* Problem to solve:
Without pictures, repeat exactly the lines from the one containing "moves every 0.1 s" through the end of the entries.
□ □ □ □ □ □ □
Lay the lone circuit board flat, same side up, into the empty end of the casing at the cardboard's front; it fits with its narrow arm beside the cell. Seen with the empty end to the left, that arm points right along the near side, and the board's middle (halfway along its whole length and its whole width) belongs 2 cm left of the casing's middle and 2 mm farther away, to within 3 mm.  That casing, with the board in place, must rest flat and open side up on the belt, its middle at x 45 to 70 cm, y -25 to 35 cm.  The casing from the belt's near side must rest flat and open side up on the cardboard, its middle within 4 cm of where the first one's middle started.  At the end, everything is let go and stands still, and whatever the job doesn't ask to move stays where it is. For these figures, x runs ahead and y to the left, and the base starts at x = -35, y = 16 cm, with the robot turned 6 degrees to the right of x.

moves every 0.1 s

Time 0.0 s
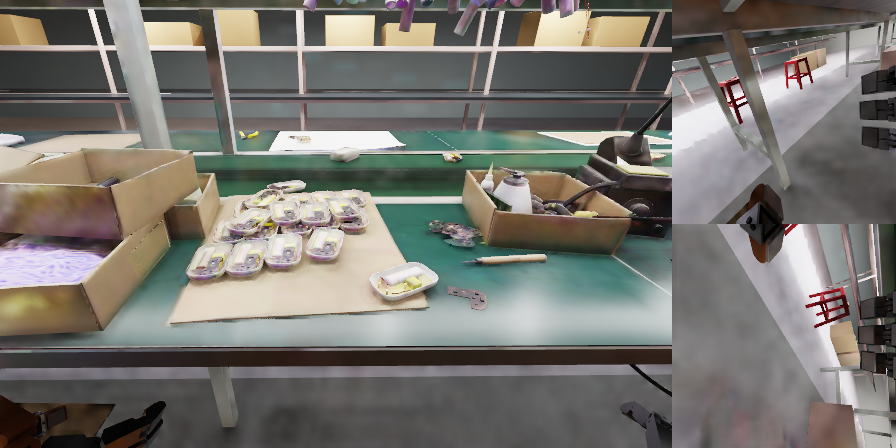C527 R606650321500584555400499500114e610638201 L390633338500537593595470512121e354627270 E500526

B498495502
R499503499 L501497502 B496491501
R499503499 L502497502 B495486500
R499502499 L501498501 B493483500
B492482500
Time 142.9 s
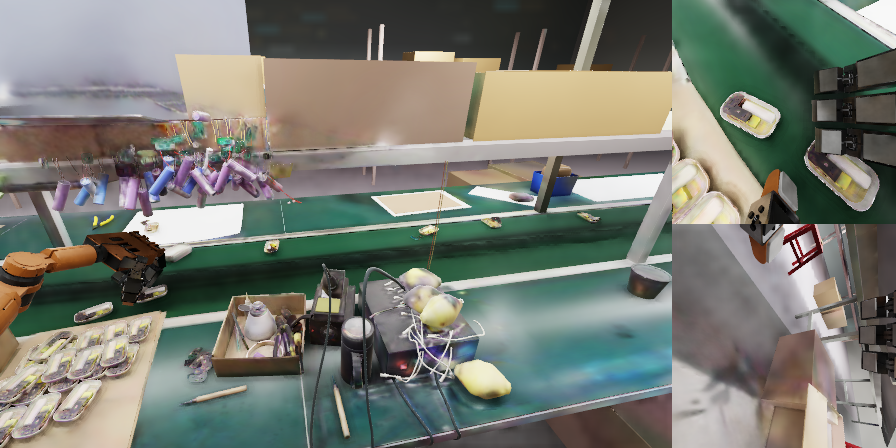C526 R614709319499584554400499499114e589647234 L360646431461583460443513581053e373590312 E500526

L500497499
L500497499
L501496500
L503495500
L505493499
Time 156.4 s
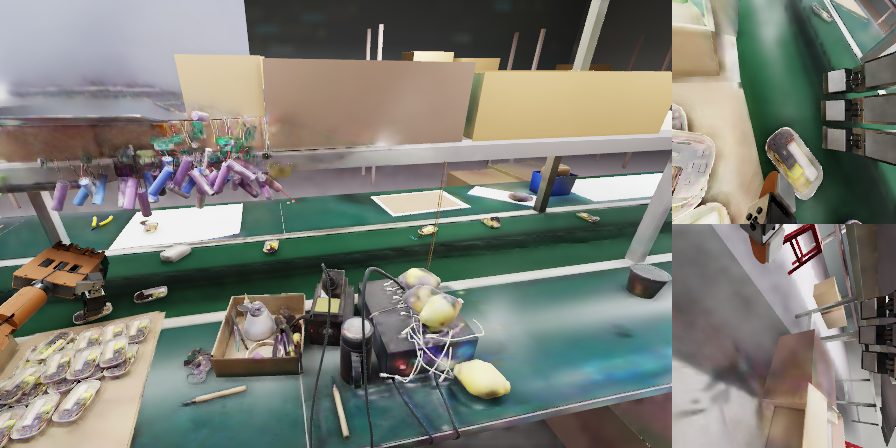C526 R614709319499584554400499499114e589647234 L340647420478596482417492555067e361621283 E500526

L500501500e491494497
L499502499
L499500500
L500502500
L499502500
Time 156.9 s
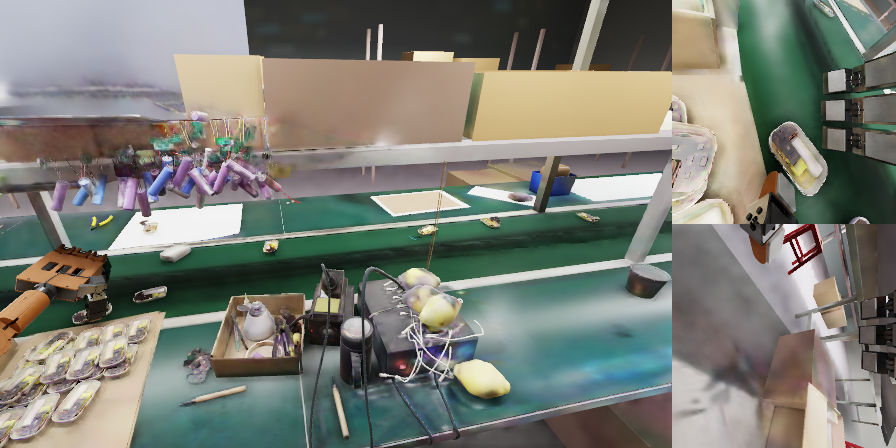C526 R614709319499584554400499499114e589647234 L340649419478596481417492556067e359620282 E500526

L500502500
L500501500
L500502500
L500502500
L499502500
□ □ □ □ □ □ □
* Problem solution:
moves every 0.1 s

Time 0.0 s
C527 R606650321500584555400499500114e610638201 L390633338500537593595470512121e354627270 E500526

B498495502
R499503499 L501497502 B496491501
R499503499 L502497502 B495486500
R499502499 L501498501 B493483500
B492482500
Time 142.9 s
C526 R614709319499584554400499499114e589647234 L360646431461583460443513581053e373590312 E500526

L500497499
L500497499
L501496500
L503495500
L505493499
Time 156.4 s
C526 R614709319499584554400499499114e589647234 L340647420478596482417492555067e361621283 E500526

L500501500e491494497
L499502499
L499500500
L500502500
L499502500
Time 156.9 s
C526 R614709319499584554400499499114e589647234 L340649419478596481417492556067e359620282 E500526

L500502500
L500501500
L500502500
L500502500
L499502500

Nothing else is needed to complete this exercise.